Il argue que certains faits sont anciens.
Il souligne qu’il justifie avoir subi un préjudice important.
— :-:-:-
La clôture de l’instruction a été prononcée par ordonnance en date
du 5 décembre 2020.
— :-:-:-
Pour un plus ample exposé des faits et de la procédure, ainsi que des prétentions et moyens des parties, il convient de se référer aux dernières écritures des parties.
MOTIFS DE LA DÉCISION
Sur le licenciement
Tout licenciement doit être fondé sur une cause à la fois réelle et sérieuse.
Aux termes de l’article L. 1232-6 du code du travail, l’employeur est tenu d’énoncer dans la lettre de licenciement, le ou les motifs du licenciement. La lettre de licenciement fixe les limites du litige. Il
ressort de ces termes que l’employeur retient la qualification de faute grave comme motif de licenciement du salarié.
La faute grave est celle qui résulte d’un fait ou d’un ensemble de faits imputables au salarié qui constitue une violation des obligations découlant du contrat de travail ou des relations de travail d’une importante telle qu’elle rend impossible le maintien du salarié dans l’entreprise. La charge de la preuve de la gravité de la faute incombe à l’employeur. Le juge doit tenir compte des éléments qui lui sont alors soumis pour apprécier la gravité de la faute soutenue. En cas de doute, celui-ci profite au salarié.

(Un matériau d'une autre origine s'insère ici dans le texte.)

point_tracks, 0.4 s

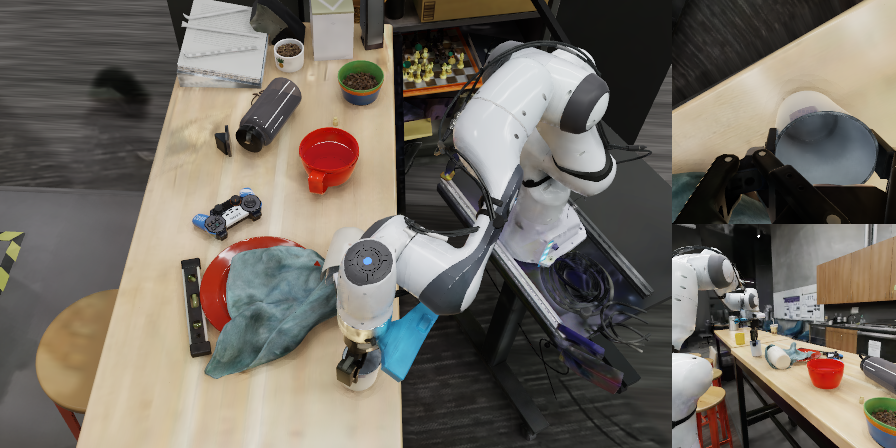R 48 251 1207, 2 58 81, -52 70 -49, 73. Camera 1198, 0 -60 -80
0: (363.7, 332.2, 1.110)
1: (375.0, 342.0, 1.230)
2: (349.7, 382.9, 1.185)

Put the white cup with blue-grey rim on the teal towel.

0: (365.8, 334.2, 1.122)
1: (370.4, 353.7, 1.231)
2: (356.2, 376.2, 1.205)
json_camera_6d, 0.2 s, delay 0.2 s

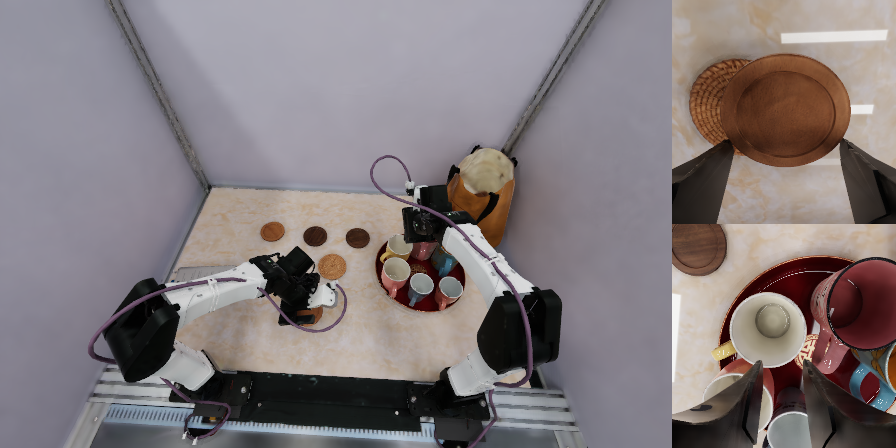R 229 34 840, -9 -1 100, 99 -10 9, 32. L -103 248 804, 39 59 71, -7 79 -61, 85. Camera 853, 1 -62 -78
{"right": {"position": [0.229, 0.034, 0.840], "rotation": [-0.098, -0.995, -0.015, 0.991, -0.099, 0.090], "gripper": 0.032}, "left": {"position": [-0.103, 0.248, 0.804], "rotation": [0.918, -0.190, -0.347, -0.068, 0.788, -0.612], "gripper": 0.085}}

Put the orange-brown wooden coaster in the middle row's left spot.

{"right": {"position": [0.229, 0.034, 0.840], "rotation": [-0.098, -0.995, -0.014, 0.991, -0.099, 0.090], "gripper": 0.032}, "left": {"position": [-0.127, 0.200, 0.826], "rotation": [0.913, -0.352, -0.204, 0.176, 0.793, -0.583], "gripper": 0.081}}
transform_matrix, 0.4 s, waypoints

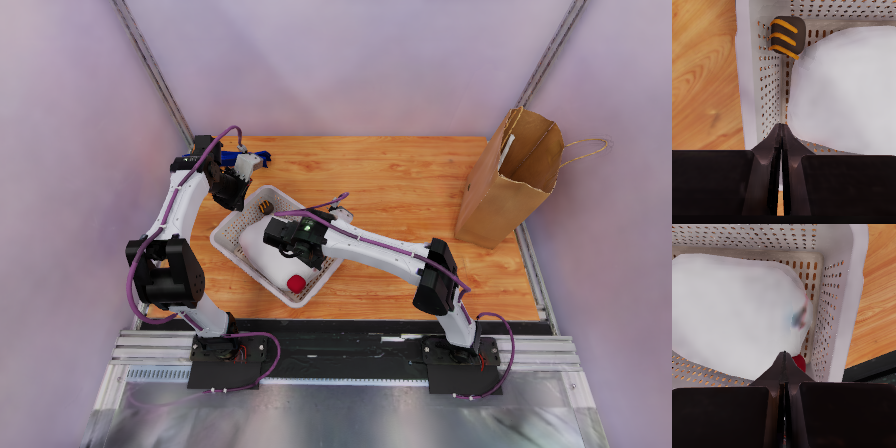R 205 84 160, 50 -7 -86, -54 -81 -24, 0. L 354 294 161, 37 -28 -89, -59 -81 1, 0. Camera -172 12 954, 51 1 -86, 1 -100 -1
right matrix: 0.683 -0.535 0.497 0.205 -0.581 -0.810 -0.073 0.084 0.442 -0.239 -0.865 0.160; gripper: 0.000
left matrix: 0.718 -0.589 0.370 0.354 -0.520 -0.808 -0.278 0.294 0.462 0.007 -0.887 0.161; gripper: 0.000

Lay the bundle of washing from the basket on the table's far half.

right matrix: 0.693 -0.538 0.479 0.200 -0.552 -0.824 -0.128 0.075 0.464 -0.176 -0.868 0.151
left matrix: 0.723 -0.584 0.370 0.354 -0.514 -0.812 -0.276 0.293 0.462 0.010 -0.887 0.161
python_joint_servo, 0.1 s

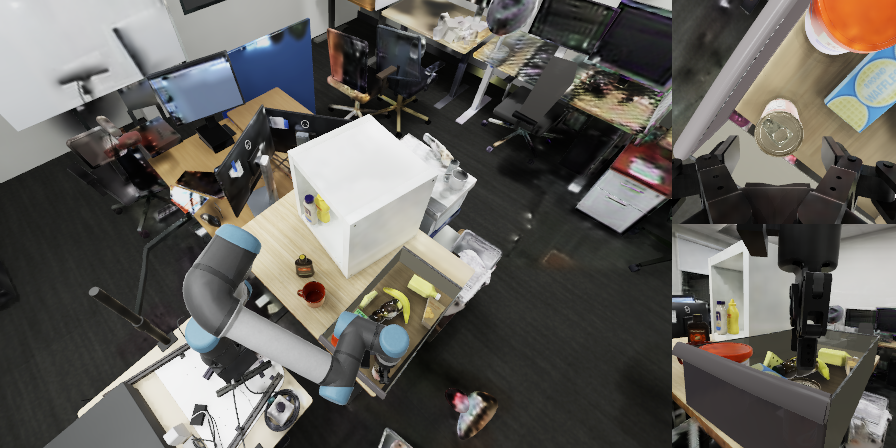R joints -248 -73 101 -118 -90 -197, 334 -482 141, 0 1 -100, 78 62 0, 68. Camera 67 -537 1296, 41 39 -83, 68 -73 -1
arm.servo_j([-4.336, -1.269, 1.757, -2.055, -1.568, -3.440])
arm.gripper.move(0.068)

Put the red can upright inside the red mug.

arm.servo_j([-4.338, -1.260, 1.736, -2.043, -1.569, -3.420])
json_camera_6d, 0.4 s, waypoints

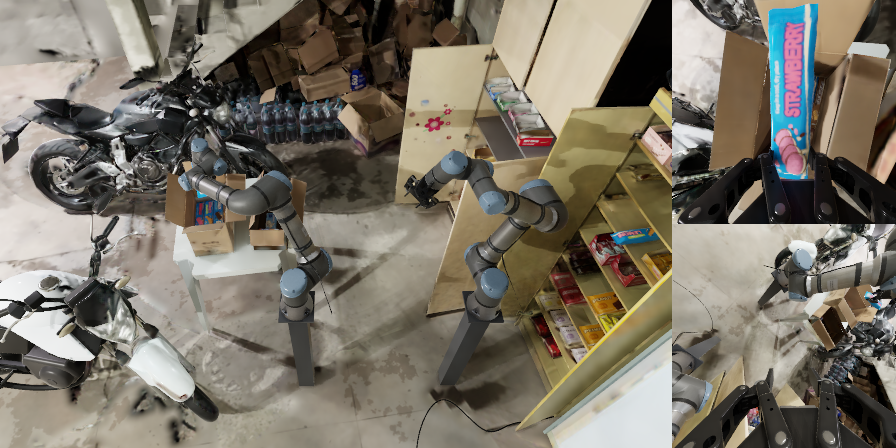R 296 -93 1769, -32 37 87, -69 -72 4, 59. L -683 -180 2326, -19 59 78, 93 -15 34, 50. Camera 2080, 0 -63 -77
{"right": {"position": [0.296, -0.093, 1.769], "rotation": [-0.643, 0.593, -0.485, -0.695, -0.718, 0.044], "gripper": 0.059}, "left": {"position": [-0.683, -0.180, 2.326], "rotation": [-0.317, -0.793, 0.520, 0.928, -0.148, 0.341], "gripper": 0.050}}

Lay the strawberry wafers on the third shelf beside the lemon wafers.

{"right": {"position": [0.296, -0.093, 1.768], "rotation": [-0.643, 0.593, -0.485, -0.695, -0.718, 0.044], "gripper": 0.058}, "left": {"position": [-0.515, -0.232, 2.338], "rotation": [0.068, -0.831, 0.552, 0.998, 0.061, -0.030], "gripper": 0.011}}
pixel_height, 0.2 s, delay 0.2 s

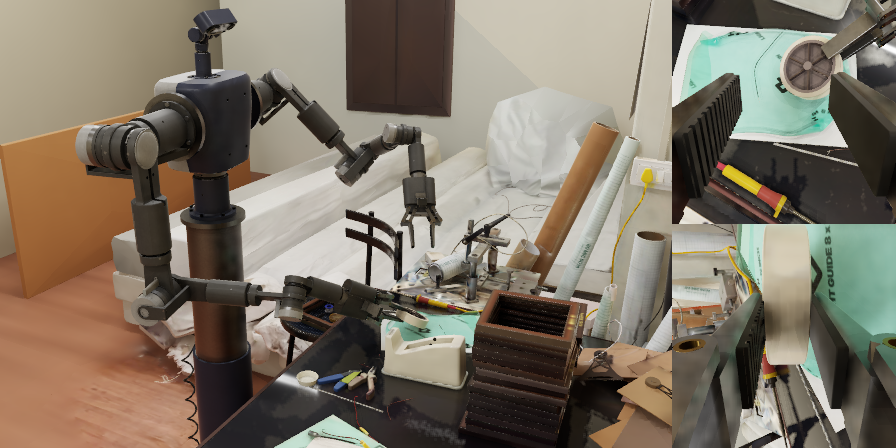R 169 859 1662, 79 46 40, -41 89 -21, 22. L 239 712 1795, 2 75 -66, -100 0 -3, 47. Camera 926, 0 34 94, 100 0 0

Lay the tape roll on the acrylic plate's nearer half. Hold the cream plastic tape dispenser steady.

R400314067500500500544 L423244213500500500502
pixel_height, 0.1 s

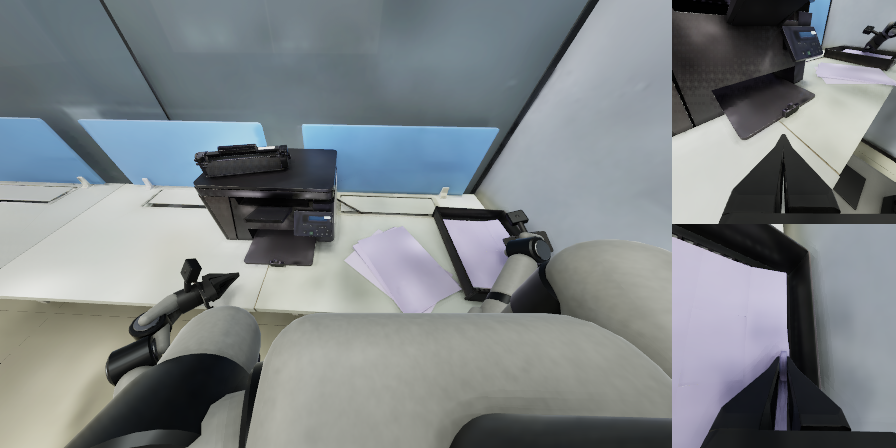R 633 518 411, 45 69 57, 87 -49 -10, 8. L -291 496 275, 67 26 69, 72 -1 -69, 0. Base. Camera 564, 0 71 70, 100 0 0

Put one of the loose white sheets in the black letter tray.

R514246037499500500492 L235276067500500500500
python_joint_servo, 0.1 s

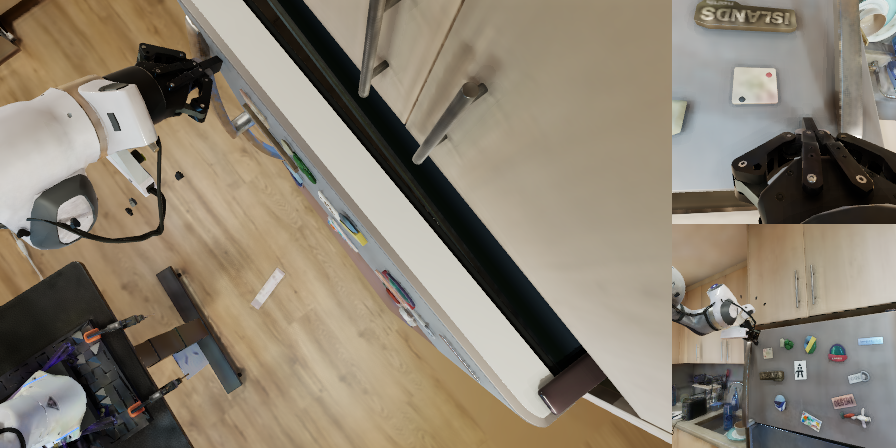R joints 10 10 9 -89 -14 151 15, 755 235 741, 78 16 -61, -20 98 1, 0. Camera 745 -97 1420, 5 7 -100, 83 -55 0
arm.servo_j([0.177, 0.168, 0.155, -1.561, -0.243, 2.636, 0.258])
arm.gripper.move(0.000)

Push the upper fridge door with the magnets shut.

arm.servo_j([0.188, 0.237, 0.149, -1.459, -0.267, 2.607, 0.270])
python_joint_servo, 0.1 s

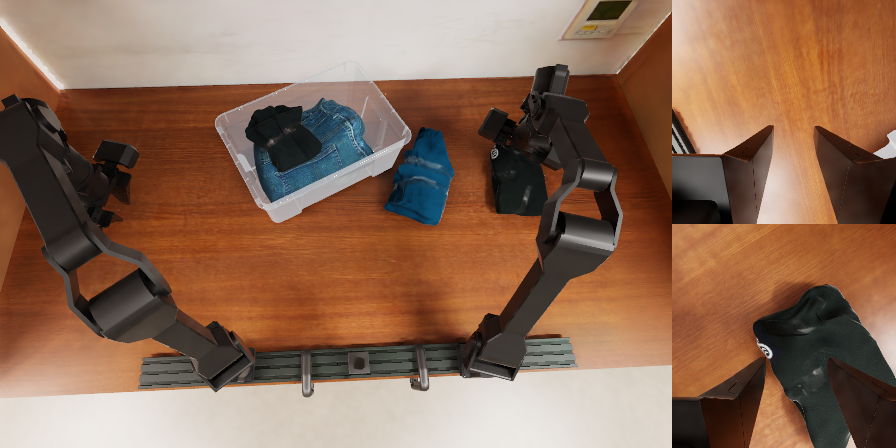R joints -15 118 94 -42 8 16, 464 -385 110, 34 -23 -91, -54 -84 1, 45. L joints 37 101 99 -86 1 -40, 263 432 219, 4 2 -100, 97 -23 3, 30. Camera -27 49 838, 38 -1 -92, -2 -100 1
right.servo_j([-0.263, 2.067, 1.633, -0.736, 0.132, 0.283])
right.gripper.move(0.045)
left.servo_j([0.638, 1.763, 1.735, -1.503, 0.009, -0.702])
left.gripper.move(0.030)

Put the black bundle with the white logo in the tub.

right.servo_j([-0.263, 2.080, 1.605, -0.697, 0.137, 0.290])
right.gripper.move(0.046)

La lettre de licenciement du 29 juin 2018 qui s’étend sur quatre pages mentionne les griefs suivants :
— la perturbation volontaire du travail de ses collègues et l’existence de relations de travail dégradées, notamment caractérisées par la tenue de propos déplacés et l’adoption d’un comportement menaçant, voire intimidant, envers certains collègues ;
— l’usage personnel des équipements appartenant à l’association ;
— le dépassement de ses missions d’agent technique vis à vis de certains jeunes accueillis par l’association.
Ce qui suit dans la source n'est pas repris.